I thought about calling my newfriend, lb, since she works at a shelter, and asking her if she knew what to do, but then thought that calling her might be silly. So, I was standing there contemplating it when she and ss showed up, and I was so relieved to see them that all I could do was wail, "there's a bat!"

And they came up with the plan that I put it in a cup and carry it somewhere better for the time being, somewhere where it wouldn't at least get mushed or bite someone, and ss asked if I had my rabies shots, which I thought was really funny until I realized it was a pretty genuine and important question that I hadn't thought about when contemplating putting the bat in my pocket. So they babysat the bat while I went and got a cup and then scraped it up inside (it hissed at me) and covered it with the lid that ss provided. I then walked it over to a park and put it under some bushes as close to the trunk as I could get it, but the ground was still cold and barren and the creature seemed like it was on its last limbs. I mean, I put the napkin next to it as a blanket, but really, what's that going to do in the Chicago cold?

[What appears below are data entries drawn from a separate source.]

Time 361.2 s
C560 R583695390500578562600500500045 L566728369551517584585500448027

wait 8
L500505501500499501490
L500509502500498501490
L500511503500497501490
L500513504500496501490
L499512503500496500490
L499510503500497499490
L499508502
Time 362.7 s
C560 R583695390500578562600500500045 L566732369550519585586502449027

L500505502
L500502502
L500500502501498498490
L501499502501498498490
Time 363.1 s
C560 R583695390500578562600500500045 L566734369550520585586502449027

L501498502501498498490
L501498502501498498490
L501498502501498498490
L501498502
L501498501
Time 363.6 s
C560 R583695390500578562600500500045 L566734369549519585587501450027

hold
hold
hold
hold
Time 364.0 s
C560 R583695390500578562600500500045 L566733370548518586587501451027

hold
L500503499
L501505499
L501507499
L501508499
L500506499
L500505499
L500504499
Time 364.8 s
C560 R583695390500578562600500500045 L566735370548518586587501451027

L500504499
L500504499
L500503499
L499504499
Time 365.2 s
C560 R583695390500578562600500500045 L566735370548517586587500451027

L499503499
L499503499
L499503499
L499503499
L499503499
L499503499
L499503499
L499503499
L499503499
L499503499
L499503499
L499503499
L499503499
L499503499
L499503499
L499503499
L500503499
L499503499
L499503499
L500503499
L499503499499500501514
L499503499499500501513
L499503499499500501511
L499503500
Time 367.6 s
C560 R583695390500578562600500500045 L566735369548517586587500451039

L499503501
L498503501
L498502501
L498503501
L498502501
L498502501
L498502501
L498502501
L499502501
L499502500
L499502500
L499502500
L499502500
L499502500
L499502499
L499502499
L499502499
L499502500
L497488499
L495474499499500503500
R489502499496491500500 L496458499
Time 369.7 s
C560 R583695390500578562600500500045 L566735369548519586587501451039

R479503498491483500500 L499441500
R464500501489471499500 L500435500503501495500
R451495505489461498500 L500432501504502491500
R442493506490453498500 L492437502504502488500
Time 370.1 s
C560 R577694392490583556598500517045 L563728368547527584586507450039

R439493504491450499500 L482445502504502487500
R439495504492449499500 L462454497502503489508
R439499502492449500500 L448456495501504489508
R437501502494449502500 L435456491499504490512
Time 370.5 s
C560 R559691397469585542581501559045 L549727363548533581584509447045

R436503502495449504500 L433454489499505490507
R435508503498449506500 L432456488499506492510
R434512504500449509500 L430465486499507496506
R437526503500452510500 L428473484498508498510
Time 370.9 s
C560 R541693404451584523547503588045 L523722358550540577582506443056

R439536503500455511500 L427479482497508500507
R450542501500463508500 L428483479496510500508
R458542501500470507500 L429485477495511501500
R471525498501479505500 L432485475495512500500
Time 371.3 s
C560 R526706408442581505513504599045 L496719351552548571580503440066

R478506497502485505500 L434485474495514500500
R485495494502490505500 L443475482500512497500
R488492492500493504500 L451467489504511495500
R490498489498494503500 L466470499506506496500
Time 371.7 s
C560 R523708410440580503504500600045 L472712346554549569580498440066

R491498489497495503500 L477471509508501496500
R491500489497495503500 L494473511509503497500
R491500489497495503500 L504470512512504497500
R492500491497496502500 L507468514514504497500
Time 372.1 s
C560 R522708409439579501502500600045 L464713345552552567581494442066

I don't know. Maybe I still should have called the humane society--a bat dying in the country seems normal and okay with lifecycles and such, but a bat in the city throws me for a loop.

*

I went later to G2 and hung all my pictures for the Exhibition, which means that half my work is done, maybe half, but now I have to put the text over it and make sure it works and is the right size and play around with all that business. This may seem like whining, but actually I'm so in love with this mode of working that it hurts. Arranging my writing by visual space. Love it.

And I ran into lb and ss again and grabbed a "torta" with them, and then didn't want to go home, where I knew it would be cold and lonely and boring and all of that. [See, more indication that writing has ceased to be everything to me]. So, it took very very little wrist-bending on their part to get me to join them with their installation, and I was rock-on happy they asked me to join them. I want to work together with more people, yes I do. I helped them build a ladder out of wire, which is fun and reminds me of all the wire "sculptures" I did as a kid (of dinosaurs primarily, but mostly of anything I could bend wire into). I was a little out of practice and did a non-twirled-wire job, but had fun and enjoyed being there and the music and you know. That.

*

So, that's my very full day and now I'm out and probably off to bed, with the kitty to curl up with.
Comments:
The ocean.
Why does it do this wonderful thing to me?
Would it not be the same if I sat on the end
of my own woven carpet of boundless blue dimension -
undulate, and empty of intrusion?
And if a silk ripple stole me
and slid me stilly,
slowly from hem to hem - then
Oceanworks!
Would I not feel them?
-Aurthor Garfunkel

Awesome how much life and happiness is abounding within you! Yaaya!
 
oui, life's good, opening's tomorrow, i'm excited, yepyep.